Figure 6. Genetic inhibition of SMOC2 limits UUO-induced kidney fibrosis in mice.

(A) Representative Western blot (n = 5/group; Supplemental Figure 12) of αSMA, collagen 1α1, fibronectin, and SMOC2 expression using kidney samples obtained at day 7 from SMOC2-KO and WT mice subjected to UUO. (B) Representative images (n = 3/group; 5 visual fields for each tissue analyzed) of immunofluorescent αSMA staining of KO and WT kidneys from normal mice and day 7 UUO mice. Relative quantitation is represented in a box plot as arbitrary units. (C) Masson’s trichrome staining of normal and 7-day UUO kidneys from WT and KO mice. Images of Masson’s trichrome staining are representative of 5–10 visual fields for each tissue analyzed. Quantification is represented in a box plot as arbitrary units (mice n = 5–6, 5–10 visual fields/mice). Confocal images are 20× magnification; scale bar: 50 μM. Light microscopy images are 20× magnification; scale bar: 50μM. Box plots describe the median (line within box), upper and lower quartiles (bounds of box), and minimum and maximum values (bars). *P < 0.05 (WT CoK) and ^#P < 0.05 (WT at respective UUO) determined by one-way ANOVA with Tukey post-hoc analysis.

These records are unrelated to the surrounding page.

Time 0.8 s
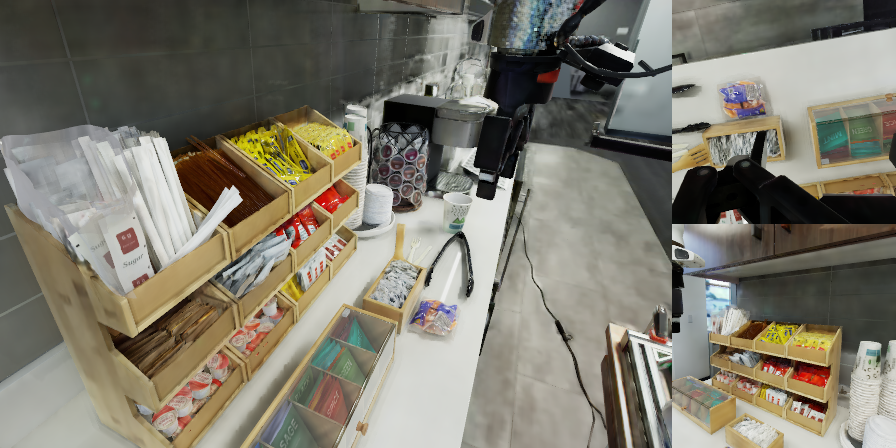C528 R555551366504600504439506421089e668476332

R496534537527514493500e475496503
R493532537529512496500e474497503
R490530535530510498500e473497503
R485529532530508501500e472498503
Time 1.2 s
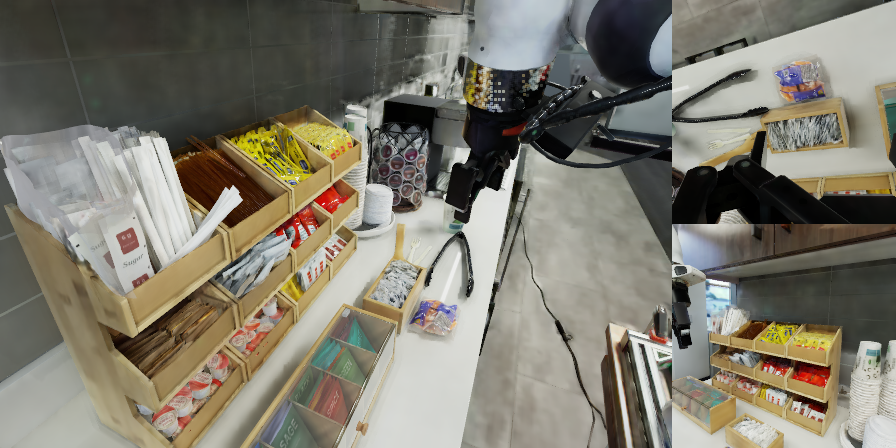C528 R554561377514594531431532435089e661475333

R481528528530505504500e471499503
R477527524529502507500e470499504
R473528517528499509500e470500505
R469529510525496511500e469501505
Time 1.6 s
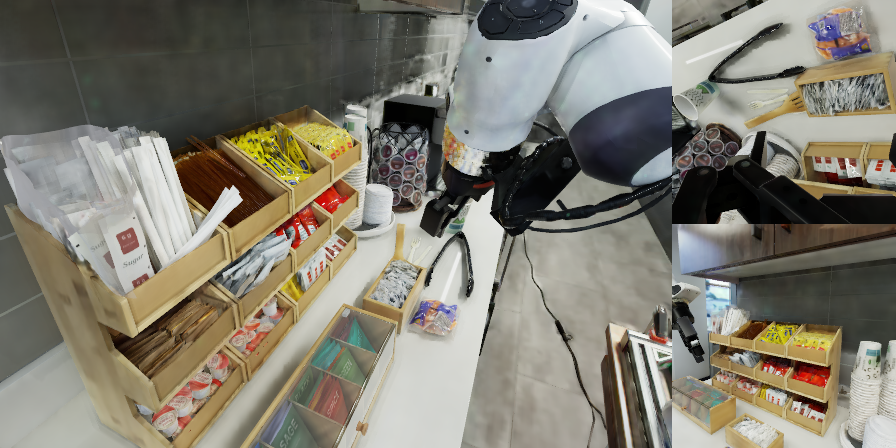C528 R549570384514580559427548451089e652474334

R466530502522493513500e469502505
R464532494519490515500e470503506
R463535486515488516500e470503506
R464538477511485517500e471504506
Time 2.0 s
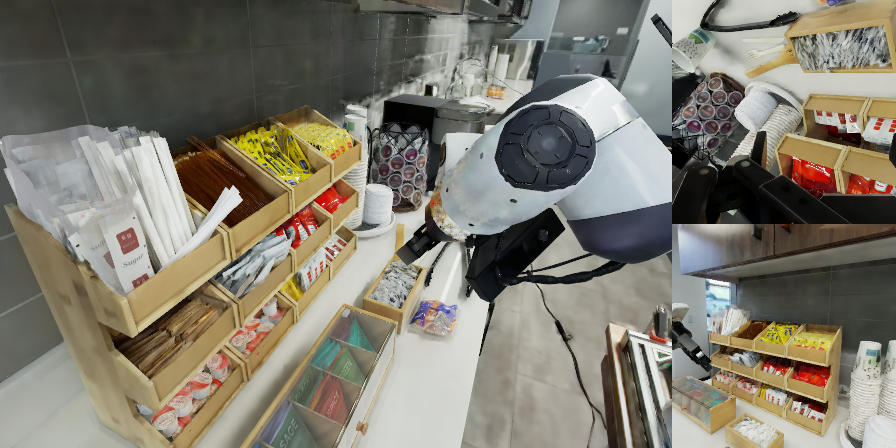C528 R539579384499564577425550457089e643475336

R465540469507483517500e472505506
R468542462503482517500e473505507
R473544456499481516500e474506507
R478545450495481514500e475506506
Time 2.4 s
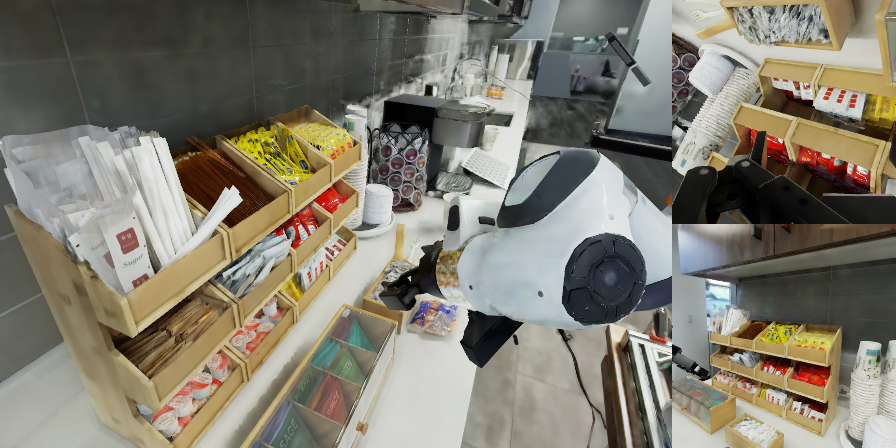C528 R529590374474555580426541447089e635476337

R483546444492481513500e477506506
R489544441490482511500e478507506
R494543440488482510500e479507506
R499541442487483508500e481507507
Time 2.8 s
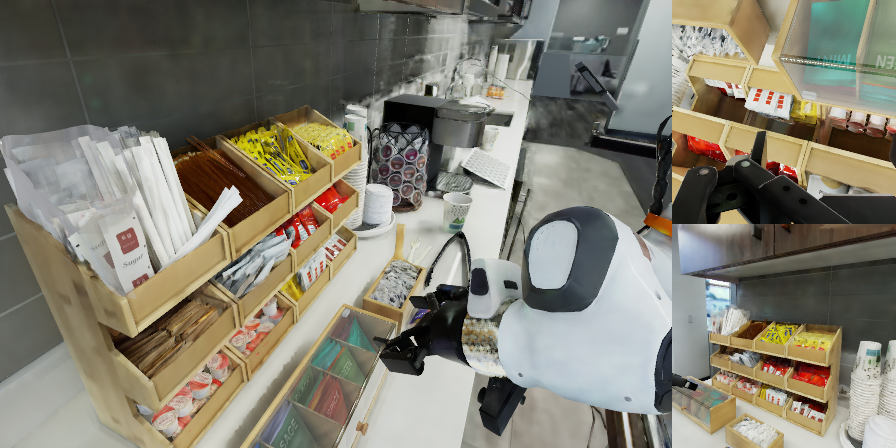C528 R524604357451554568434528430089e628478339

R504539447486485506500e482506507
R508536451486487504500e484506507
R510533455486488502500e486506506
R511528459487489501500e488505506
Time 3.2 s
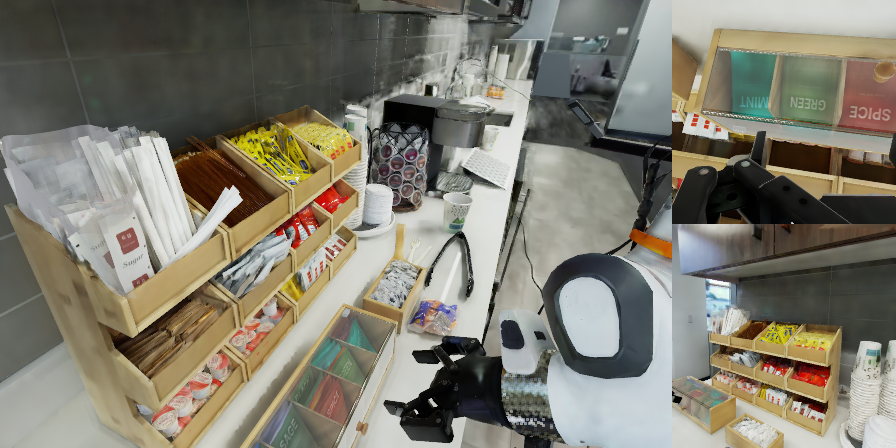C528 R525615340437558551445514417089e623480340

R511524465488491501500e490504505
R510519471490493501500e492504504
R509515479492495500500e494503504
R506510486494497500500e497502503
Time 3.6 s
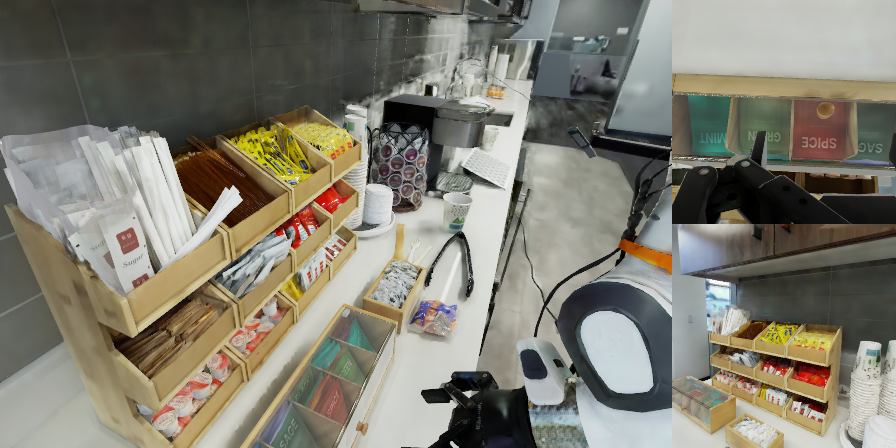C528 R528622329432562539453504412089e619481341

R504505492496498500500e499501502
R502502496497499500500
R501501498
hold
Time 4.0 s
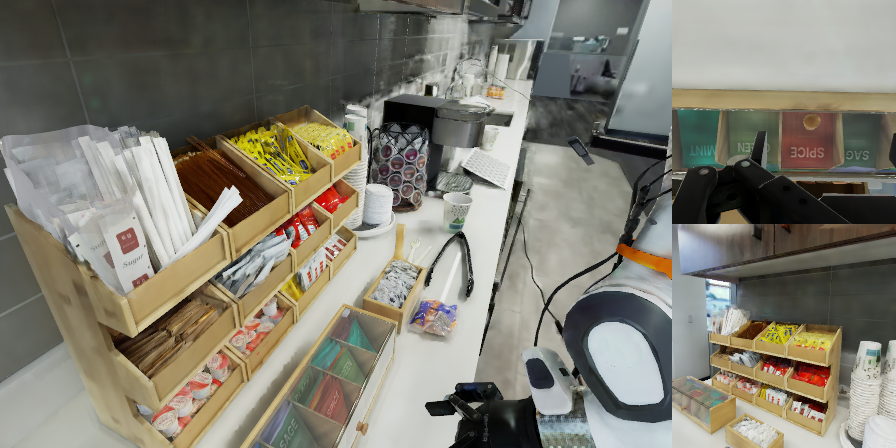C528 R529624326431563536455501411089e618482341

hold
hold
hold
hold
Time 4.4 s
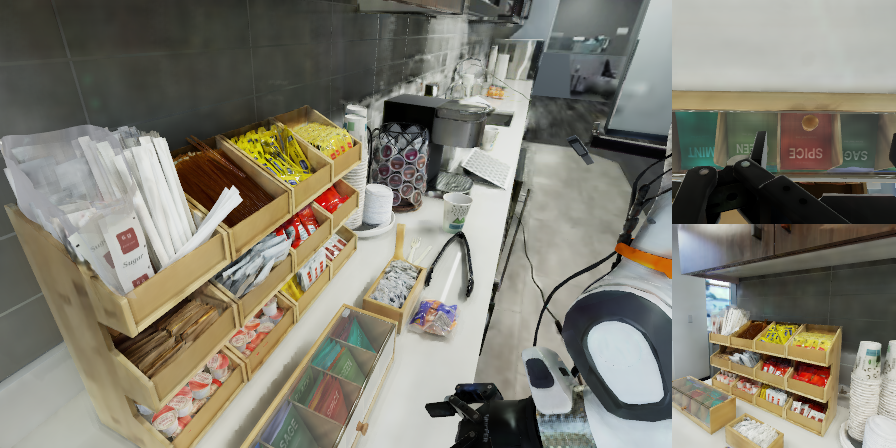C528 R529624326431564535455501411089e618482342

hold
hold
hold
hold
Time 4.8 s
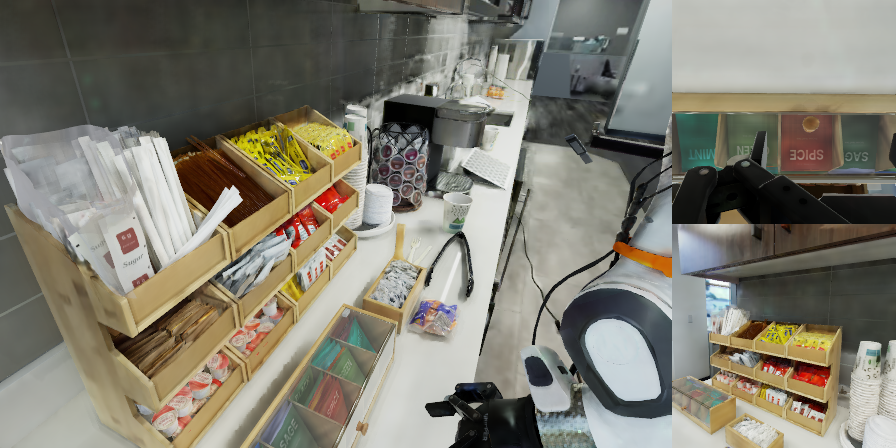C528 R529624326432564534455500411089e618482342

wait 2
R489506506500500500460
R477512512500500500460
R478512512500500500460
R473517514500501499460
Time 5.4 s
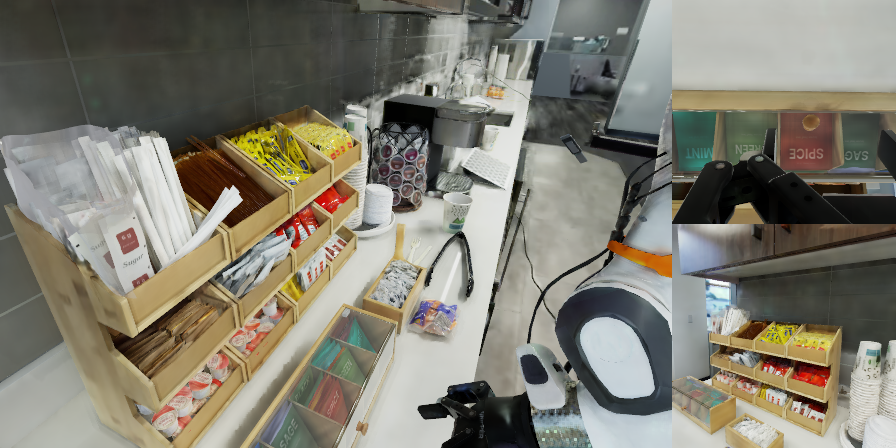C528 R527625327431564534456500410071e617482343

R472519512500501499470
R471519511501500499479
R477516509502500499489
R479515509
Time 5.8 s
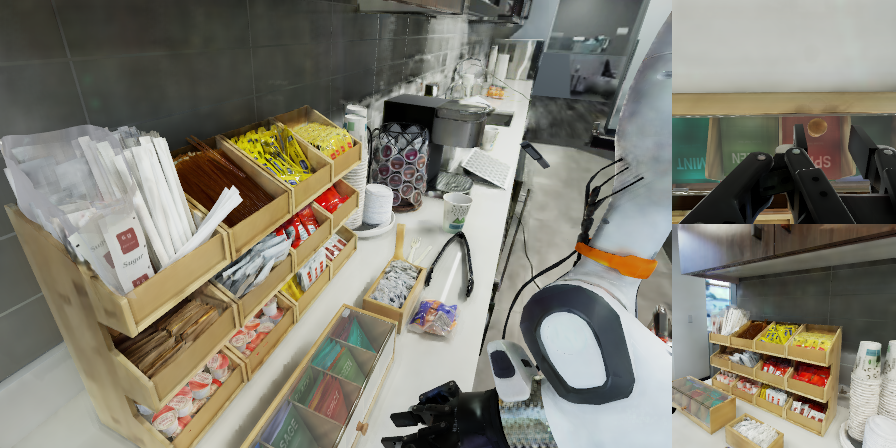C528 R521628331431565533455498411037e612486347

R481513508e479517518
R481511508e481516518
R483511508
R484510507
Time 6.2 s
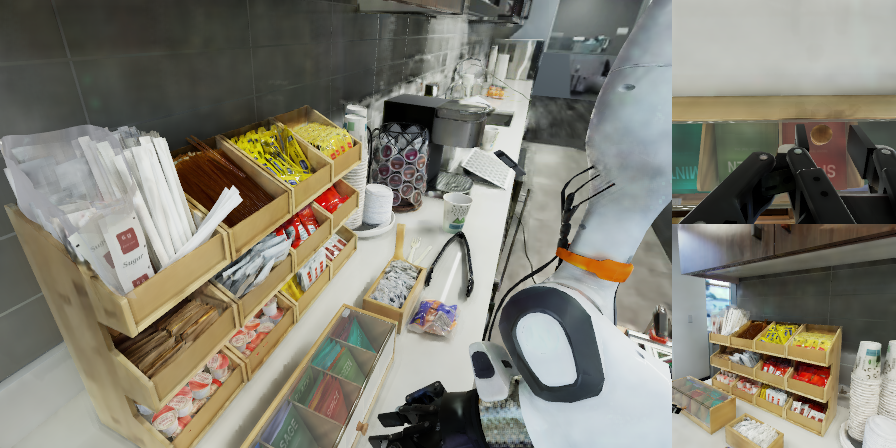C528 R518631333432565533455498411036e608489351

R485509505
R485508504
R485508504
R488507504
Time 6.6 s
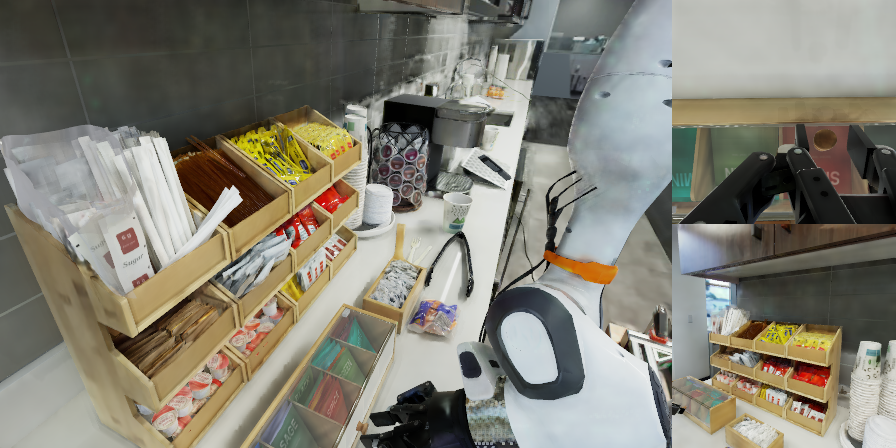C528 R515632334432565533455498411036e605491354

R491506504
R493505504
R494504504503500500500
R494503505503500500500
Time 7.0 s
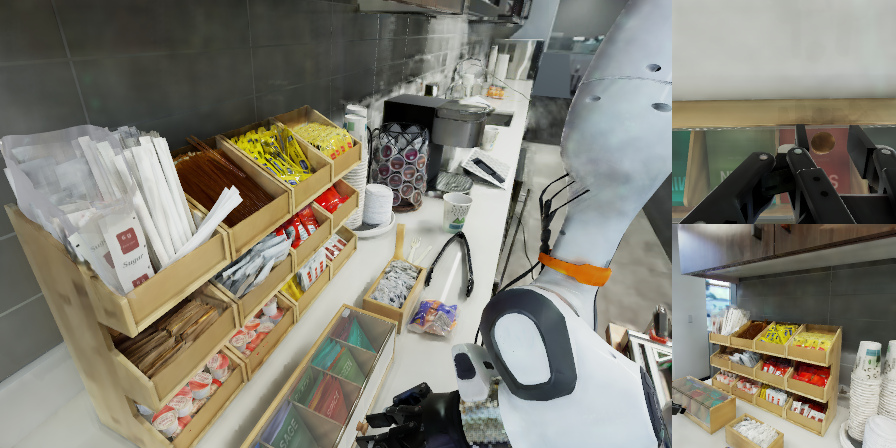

Figure 7. Silencing SMOC2 reduces TGFβ1-induced fibrotic markers in vitro and folic acid–induced kidney fibrosis in mice.

(A) Scheme of the experimental procedure for SMOC2 siRNA–transfected NIH3T3 cells. After 24 hours of treatment with SMOC2 siRNA or scrambled siRNA (ssiRNA), NIH3T3 fibroblasts were either treated with/without TGFβ1 for 24 hours. Representative Western blot (n = 3/condition; Supplemental Figure 14) was performed for SMOC2, αSMA, collagen 1α1, and fibronectin expression. (B) Scheme of the experimental procedure for SMOC2 siRNA– or ssiRNA-injected C57BL/6 mice treated with/out folic acid (FA). Mice were injected i.v. with 30 μg/200 μl of SMOC2 siRNA or ssiRNA 4 hours before and 2, 4, and 6 days after an i.p. injection of 250 mg/kg of FA. Representative Western blot (n = 5/group; Supplemental Figure 16) was performed for SMOC2, αSMA, collagen 1α1, and fibronectin. (C) Immunofluorescent αSMA staining of kidneys obtained from mice at day 7 following with/out FA either treated with ssiRNA or SMOC2 siRNA (n = 5). (D) Masson’s trichrome staining of normal and FA-treated kidneys obtained at day 7 following ssiRNA or SMOC2 siRNA administration. Confocal and light microscopy images are 20× magnification. Scale bars: 50 μM. Quantification of images is represented as a box plot (n = 5/condition, 10 visual fields/mice), which describe the median (line within box), upper and lower quartiles (bounds of box), and minimum and maximum values (bars). *P < 0.05 (ssiRNA + vehicle) and ^#P < 0.05 (ssiRNA respective treatment) determined by one-way ANOVA with Tukey post-hoc analysis.